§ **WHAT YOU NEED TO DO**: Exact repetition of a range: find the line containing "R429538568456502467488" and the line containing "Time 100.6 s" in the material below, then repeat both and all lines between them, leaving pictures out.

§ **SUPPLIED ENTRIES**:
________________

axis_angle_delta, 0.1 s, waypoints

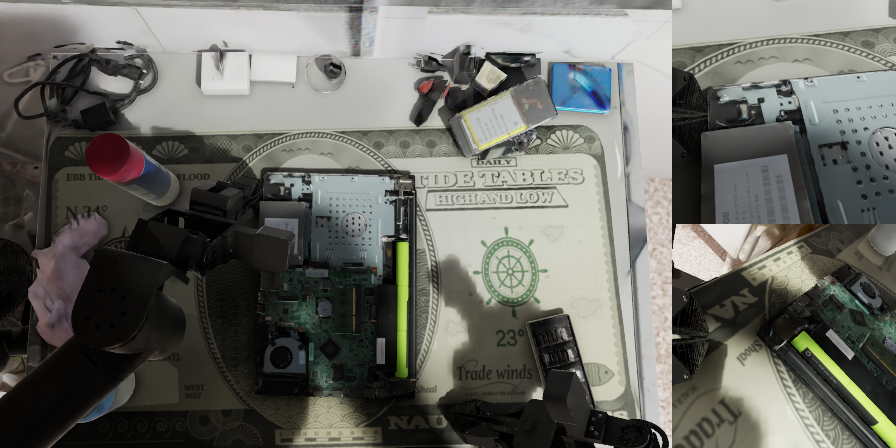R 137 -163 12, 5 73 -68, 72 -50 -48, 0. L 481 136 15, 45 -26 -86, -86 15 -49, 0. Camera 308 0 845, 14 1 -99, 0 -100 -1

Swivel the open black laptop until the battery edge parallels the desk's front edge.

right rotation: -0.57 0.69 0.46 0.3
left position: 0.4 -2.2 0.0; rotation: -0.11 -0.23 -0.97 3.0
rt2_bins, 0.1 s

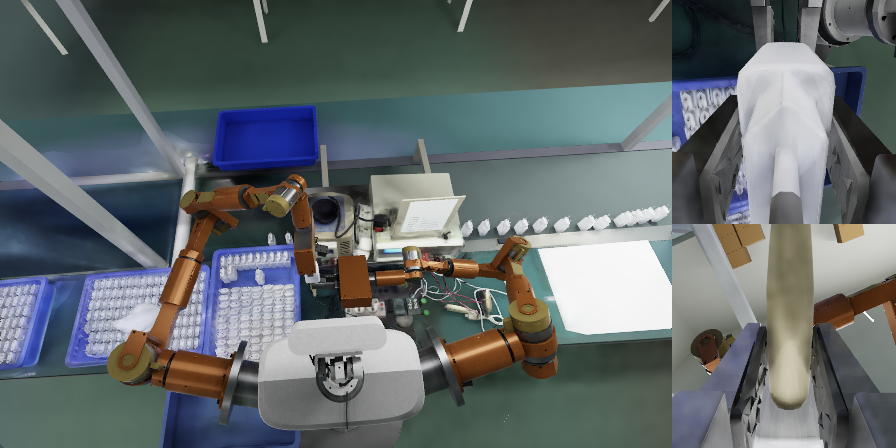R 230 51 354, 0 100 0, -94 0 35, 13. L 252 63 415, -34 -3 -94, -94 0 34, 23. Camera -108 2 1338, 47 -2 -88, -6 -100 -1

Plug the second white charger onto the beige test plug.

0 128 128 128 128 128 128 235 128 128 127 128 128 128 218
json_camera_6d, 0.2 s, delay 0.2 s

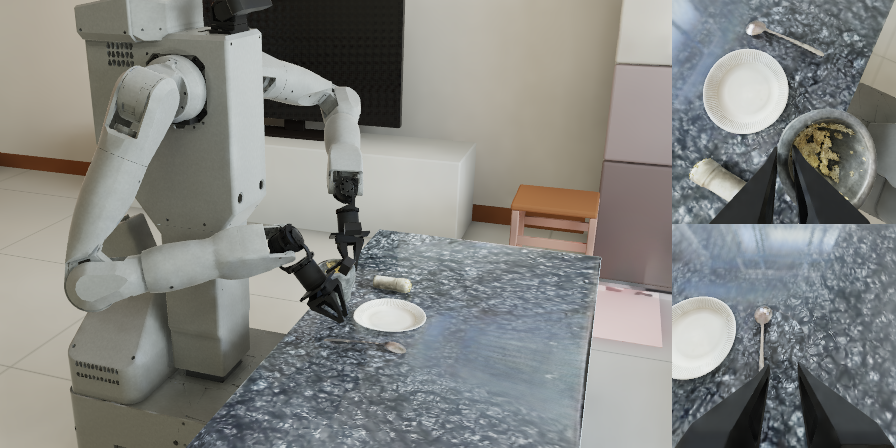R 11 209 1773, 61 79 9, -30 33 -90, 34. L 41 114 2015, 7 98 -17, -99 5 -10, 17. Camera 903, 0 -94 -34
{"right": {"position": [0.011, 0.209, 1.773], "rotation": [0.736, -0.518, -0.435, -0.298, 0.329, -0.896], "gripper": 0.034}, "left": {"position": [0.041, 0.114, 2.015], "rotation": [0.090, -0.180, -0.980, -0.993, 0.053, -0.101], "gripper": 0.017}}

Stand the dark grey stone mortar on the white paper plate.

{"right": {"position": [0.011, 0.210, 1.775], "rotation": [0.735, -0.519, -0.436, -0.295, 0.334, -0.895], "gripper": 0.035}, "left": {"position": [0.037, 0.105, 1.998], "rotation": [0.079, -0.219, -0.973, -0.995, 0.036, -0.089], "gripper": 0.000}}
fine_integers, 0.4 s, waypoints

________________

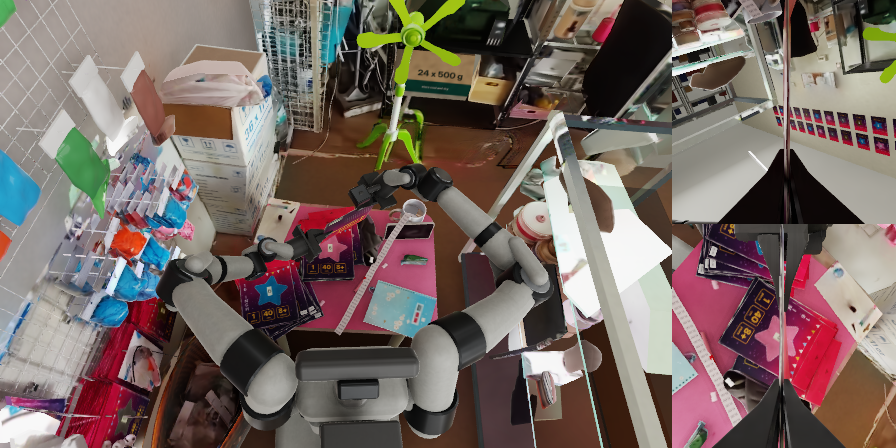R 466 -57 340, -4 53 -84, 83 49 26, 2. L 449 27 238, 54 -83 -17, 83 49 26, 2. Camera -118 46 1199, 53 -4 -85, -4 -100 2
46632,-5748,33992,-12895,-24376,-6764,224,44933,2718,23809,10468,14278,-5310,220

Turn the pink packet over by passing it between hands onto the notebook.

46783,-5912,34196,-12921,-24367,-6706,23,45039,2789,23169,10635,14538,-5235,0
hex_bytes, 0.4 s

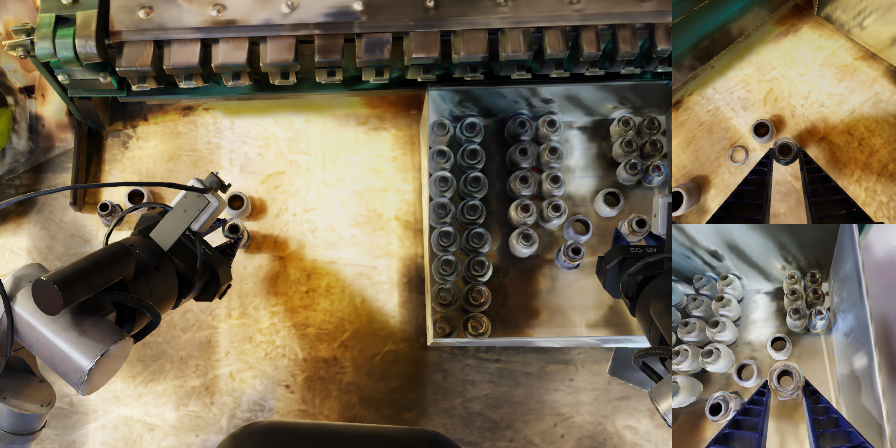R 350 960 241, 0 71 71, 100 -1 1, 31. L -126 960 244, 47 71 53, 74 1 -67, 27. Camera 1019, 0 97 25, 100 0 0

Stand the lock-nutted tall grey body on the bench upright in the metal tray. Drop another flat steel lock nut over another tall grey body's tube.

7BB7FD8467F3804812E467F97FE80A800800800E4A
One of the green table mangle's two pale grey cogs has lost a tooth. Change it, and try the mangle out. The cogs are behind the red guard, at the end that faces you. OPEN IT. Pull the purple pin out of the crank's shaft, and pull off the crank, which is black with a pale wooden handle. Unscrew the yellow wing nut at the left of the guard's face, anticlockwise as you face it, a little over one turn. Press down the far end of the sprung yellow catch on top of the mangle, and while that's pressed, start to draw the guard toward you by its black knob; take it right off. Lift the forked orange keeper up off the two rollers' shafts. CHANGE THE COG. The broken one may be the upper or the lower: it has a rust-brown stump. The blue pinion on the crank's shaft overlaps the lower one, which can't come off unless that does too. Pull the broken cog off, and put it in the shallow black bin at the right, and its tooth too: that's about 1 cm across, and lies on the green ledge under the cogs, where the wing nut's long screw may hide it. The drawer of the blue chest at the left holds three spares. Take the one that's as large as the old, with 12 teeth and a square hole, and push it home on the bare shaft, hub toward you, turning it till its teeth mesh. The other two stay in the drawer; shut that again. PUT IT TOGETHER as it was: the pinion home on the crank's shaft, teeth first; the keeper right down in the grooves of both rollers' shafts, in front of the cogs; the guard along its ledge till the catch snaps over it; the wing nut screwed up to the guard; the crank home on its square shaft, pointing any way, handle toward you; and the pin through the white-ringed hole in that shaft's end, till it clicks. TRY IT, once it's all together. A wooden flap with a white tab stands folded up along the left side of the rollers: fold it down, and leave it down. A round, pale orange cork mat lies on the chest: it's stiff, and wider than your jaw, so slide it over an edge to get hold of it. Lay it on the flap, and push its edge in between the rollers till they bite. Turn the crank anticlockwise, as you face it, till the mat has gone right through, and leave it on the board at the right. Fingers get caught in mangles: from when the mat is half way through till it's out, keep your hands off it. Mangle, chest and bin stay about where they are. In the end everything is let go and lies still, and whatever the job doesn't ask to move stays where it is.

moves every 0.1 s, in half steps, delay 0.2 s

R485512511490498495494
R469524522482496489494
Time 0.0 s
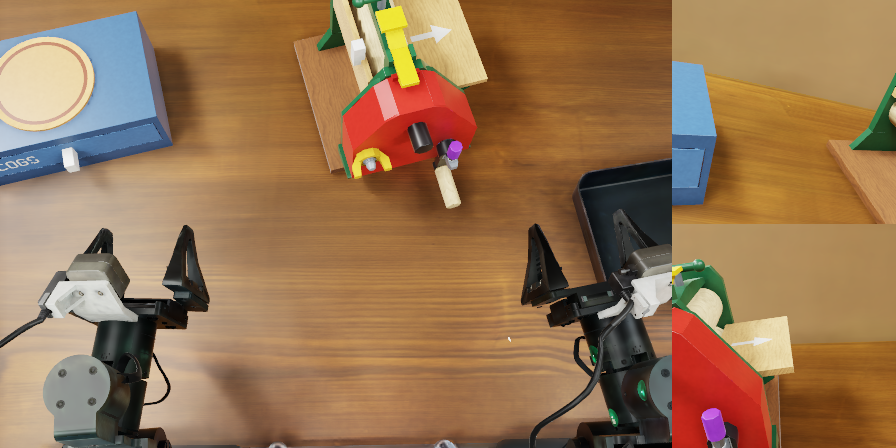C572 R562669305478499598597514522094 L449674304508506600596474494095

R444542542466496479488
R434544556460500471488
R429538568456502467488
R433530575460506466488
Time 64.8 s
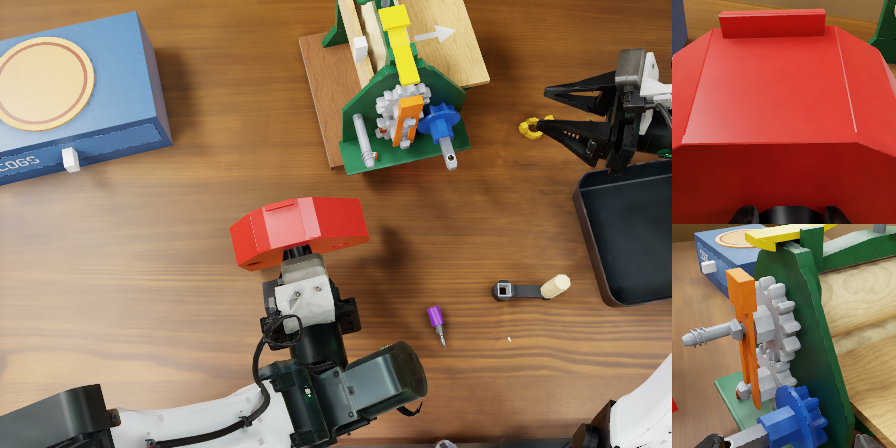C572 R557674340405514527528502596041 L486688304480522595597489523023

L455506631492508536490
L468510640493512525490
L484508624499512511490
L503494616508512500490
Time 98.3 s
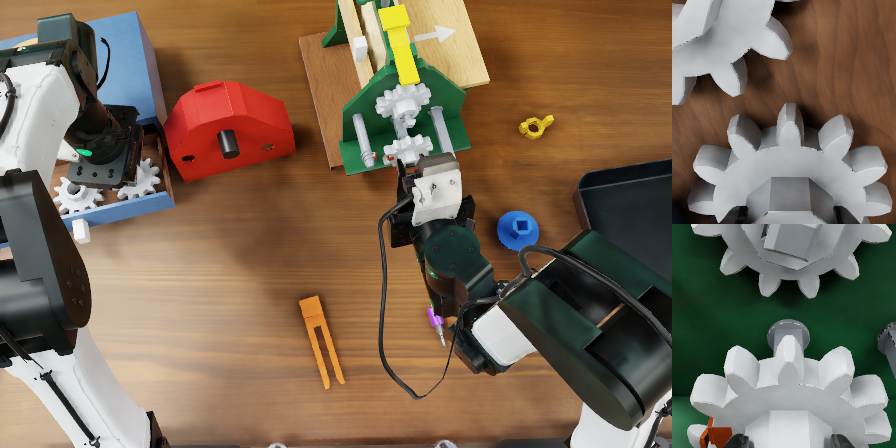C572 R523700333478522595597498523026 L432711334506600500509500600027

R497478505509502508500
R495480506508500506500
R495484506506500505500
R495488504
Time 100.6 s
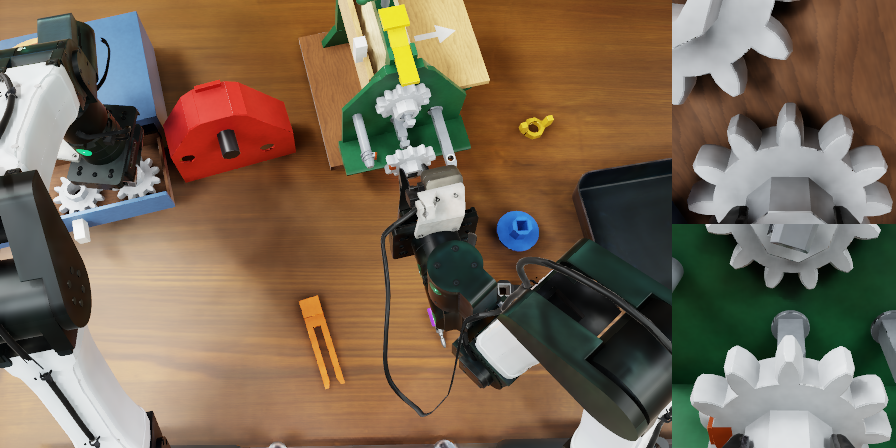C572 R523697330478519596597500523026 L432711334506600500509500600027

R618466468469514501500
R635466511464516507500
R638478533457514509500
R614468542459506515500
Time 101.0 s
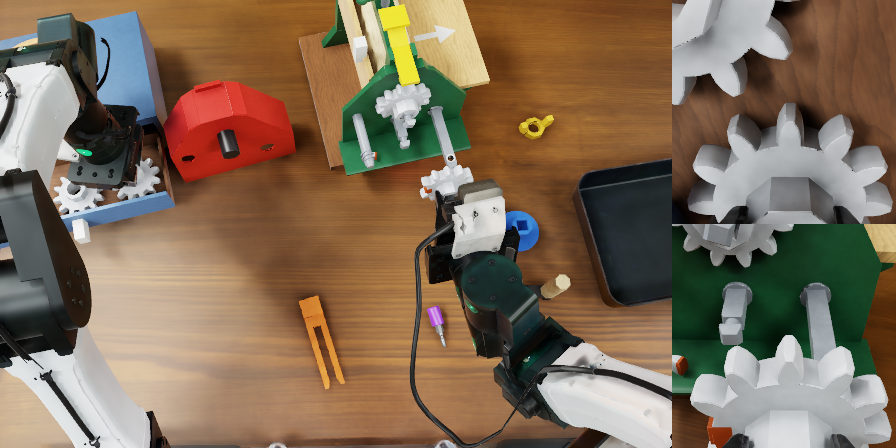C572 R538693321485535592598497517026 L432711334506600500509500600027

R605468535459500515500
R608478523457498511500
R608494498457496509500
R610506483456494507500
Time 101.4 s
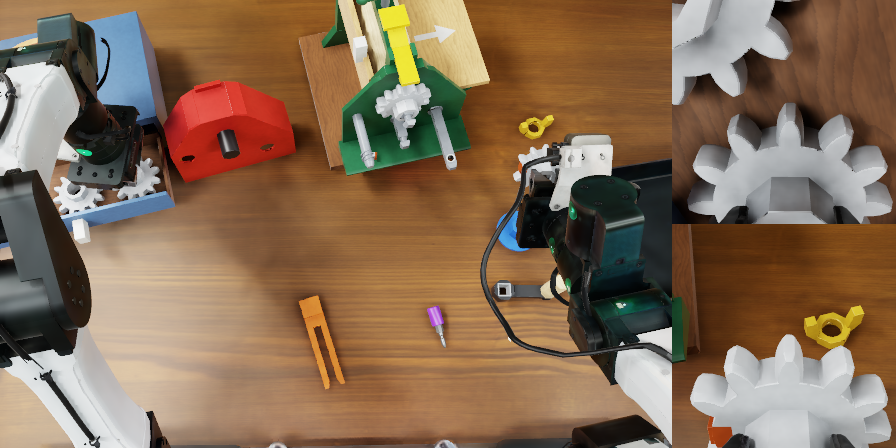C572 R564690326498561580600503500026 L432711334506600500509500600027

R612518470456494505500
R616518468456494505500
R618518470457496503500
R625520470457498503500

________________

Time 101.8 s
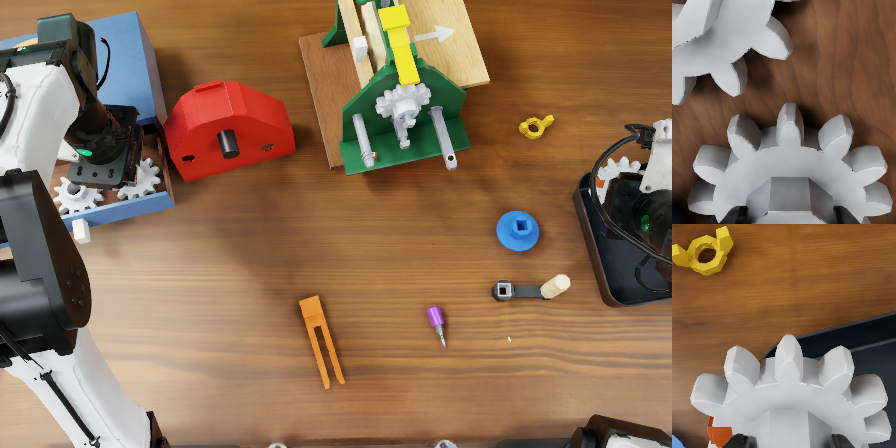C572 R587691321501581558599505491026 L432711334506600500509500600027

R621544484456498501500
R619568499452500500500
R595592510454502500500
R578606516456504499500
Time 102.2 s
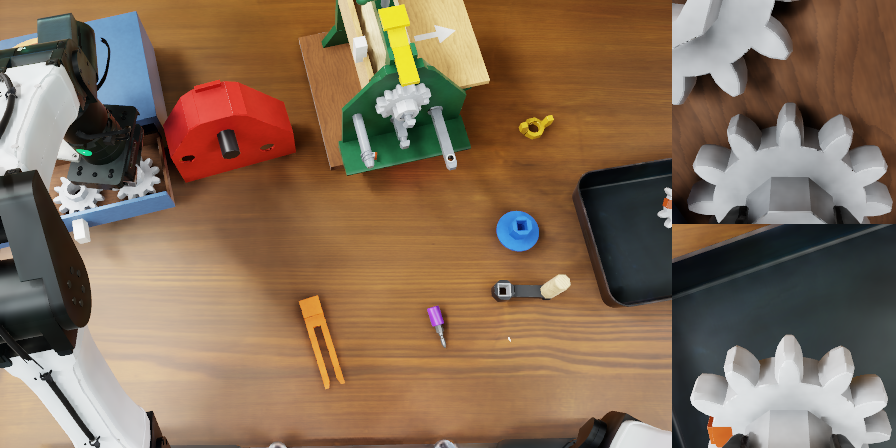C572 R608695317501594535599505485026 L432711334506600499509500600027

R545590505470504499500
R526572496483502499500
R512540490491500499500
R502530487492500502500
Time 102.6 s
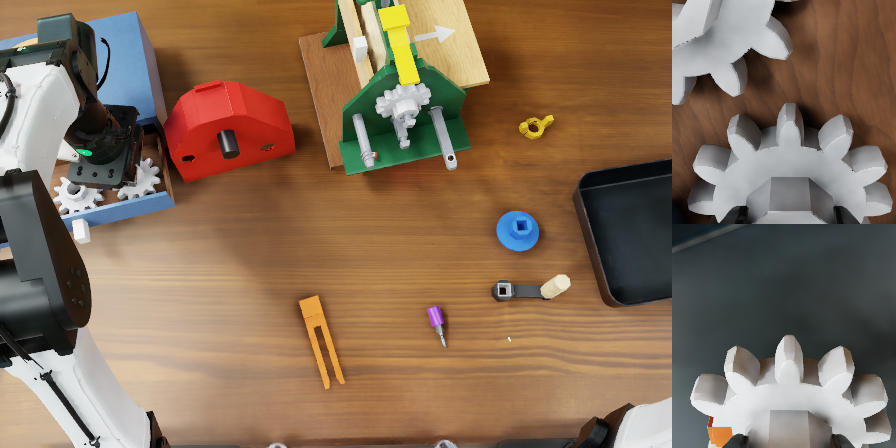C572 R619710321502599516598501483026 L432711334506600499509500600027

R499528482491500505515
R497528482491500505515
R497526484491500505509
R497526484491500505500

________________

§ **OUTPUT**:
R429538568456502467488
R433530575460506466488
Time 64.8 s
C572 R557674340405514527528502596041 L486688304480522595597489523023

L455506631492508536490
L468510640493512525490
L484508624499512511490
L503494616508512500490
Time 98.3 s
C572 R523700333478522595597498523026 L432711334506600500509500600027

R497478505509502508500
R495480506508500506500
R495484506506500505500
R495488504
Time 100.6 s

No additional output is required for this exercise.